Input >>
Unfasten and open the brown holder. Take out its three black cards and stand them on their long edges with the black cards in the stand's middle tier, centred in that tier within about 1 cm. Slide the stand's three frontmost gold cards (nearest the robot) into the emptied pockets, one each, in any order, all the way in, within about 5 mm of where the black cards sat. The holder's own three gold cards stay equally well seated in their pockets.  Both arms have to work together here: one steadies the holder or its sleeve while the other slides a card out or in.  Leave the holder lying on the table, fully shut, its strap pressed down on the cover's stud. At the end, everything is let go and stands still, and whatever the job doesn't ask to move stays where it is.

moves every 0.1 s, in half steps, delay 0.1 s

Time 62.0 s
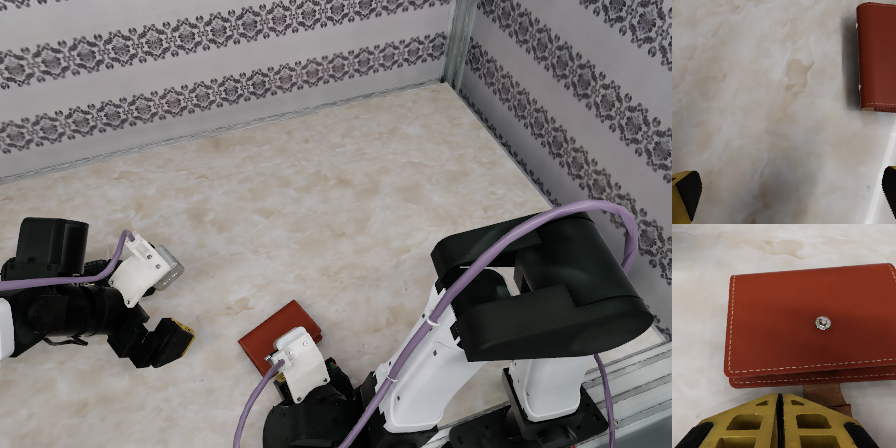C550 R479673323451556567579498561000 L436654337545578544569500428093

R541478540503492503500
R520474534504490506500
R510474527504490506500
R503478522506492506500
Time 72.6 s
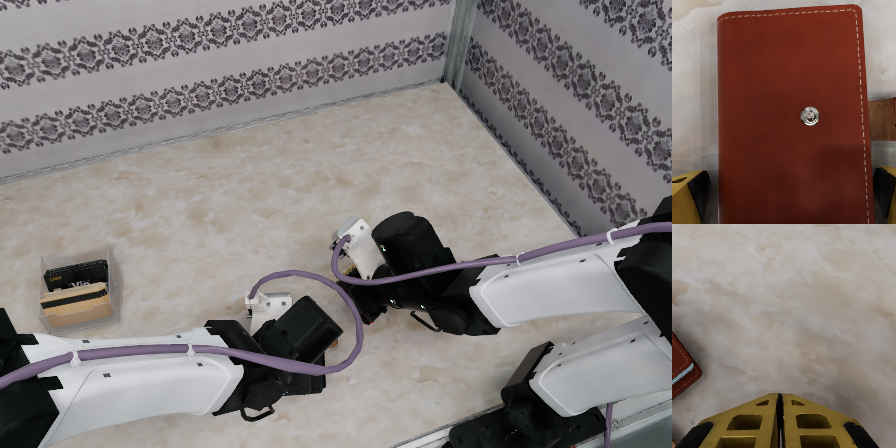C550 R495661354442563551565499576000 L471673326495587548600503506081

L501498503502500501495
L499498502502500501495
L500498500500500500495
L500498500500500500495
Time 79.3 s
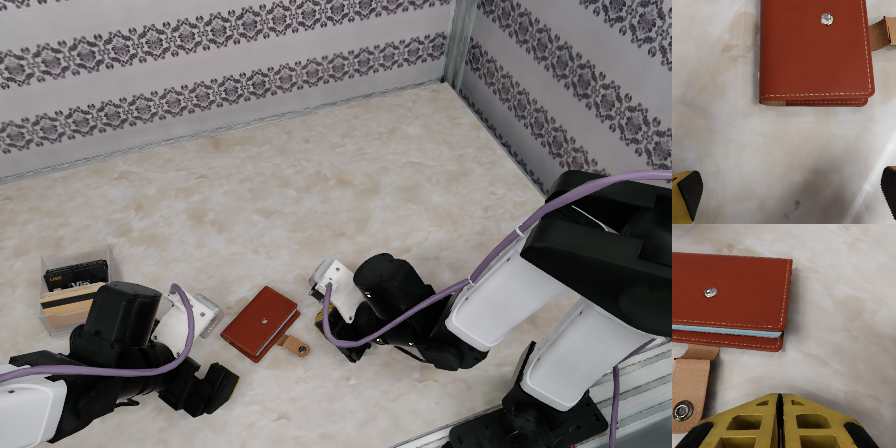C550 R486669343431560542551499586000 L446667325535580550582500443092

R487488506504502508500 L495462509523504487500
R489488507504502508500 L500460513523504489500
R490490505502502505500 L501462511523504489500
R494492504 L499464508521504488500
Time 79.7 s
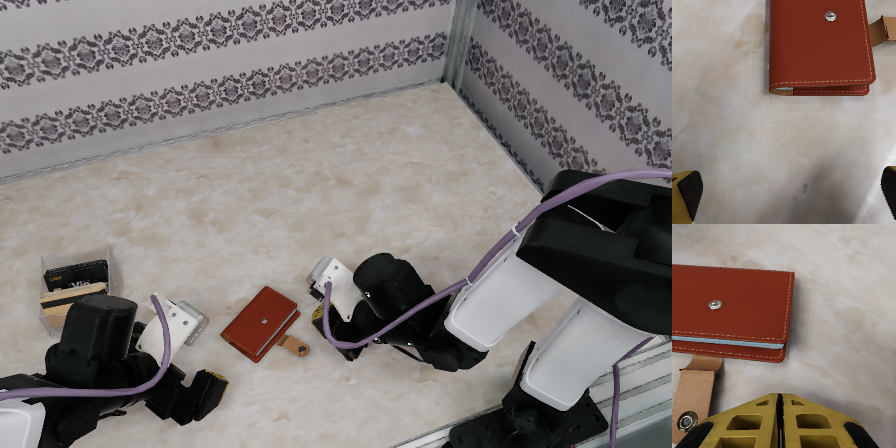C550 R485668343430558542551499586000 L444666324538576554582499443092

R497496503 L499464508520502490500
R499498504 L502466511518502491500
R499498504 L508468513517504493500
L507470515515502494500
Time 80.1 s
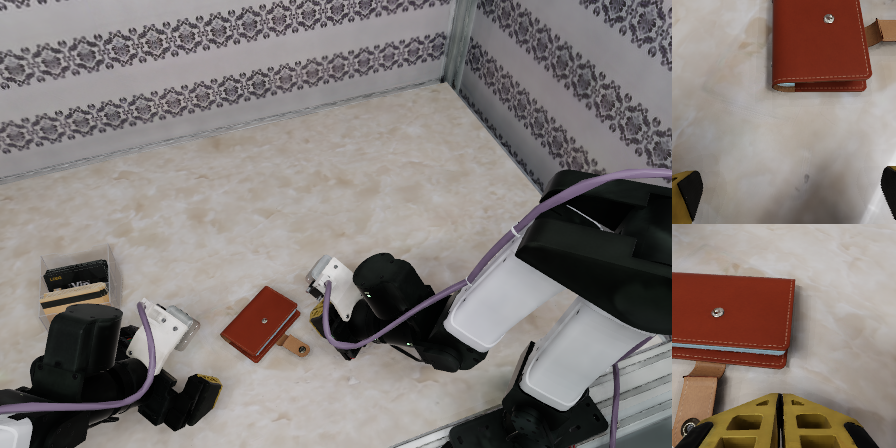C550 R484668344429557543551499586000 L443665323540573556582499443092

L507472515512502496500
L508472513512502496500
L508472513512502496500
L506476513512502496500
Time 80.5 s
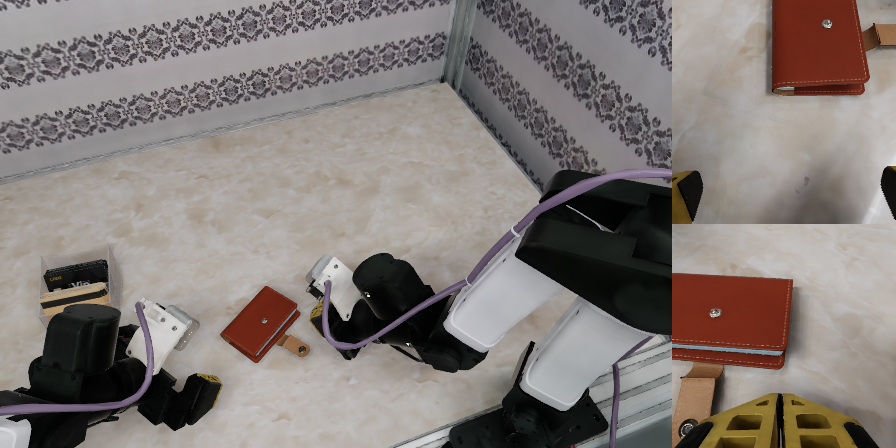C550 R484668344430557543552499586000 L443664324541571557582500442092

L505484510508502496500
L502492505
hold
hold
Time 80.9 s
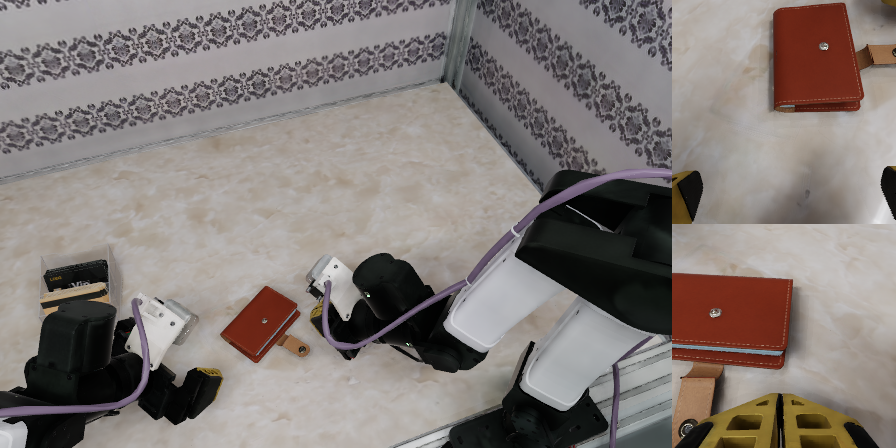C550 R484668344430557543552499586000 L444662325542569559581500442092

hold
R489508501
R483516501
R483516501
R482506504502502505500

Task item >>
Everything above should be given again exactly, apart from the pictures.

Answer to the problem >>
Unfasten and open the brown holder. Take out its three black cards and stand them on their long edges with the black cards in the stand's middle tier, centred in that tier within about 1 cm. Slide the stand's three frontmost gold cards (nearest the robot) into the emptied pockets, one each, in any order, all the way in, within about 5 mm of where the black cards sat. The holder's own three gold cards stay equally well seated in their pockets.  Both arms have to work together here: one steadies the holder or its sleeve while the other slides a card out or in.  Leave the holder lying on the table, fully shut, its strap pressed down on the cover's stud. At the end, everything is let go and stands still, and whatever the job doesn't ask to move stays where it is.

moves every 0.1 s, in half steps, delay 0.1 s

Time 62.0 s
C550 R479673323451556567579498561000 L436654337545578544569500428093

R541478540503492503500
R520474534504490506500
R510474527504490506500
R503478522506492506500
Time 72.6 s
C550 R495661354442563551565499576000 L471673326495587548600503506081

L501498503502500501495
L499498502502500501495
L500498500500500500495
L500498500500500500495
Time 79.3 s
C550 R486669343431560542551499586000 L446667325535580550582500443092

R487488506504502508500 L495462509523504487500
R489488507504502508500 L500460513523504489500
R490490505502502505500 L501462511523504489500
R494492504 L499464508521504488500
Time 79.7 s
C550 R485668343430558542551499586000 L444666324538576554582499443092

R497496503 L499464508520502490500
R499498504 L502466511518502491500
R499498504 L508468513517504493500
L507470515515502494500
Time 80.1 s
C550 R484668344429557543551499586000 L443665323540573556582499443092

L507472515512502496500
L508472513512502496500
L508472513512502496500
L506476513512502496500
Time 80.5 s
C550 R484668344430557543552499586000 L443664324541571557582500442092

L505484510508502496500
L502492505
hold
hold
Time 80.9 s
C550 R484668344430557543552499586000 L444662325542569559581500442092

hold
R489508501
R483516501
R483516501
R482506504502502505500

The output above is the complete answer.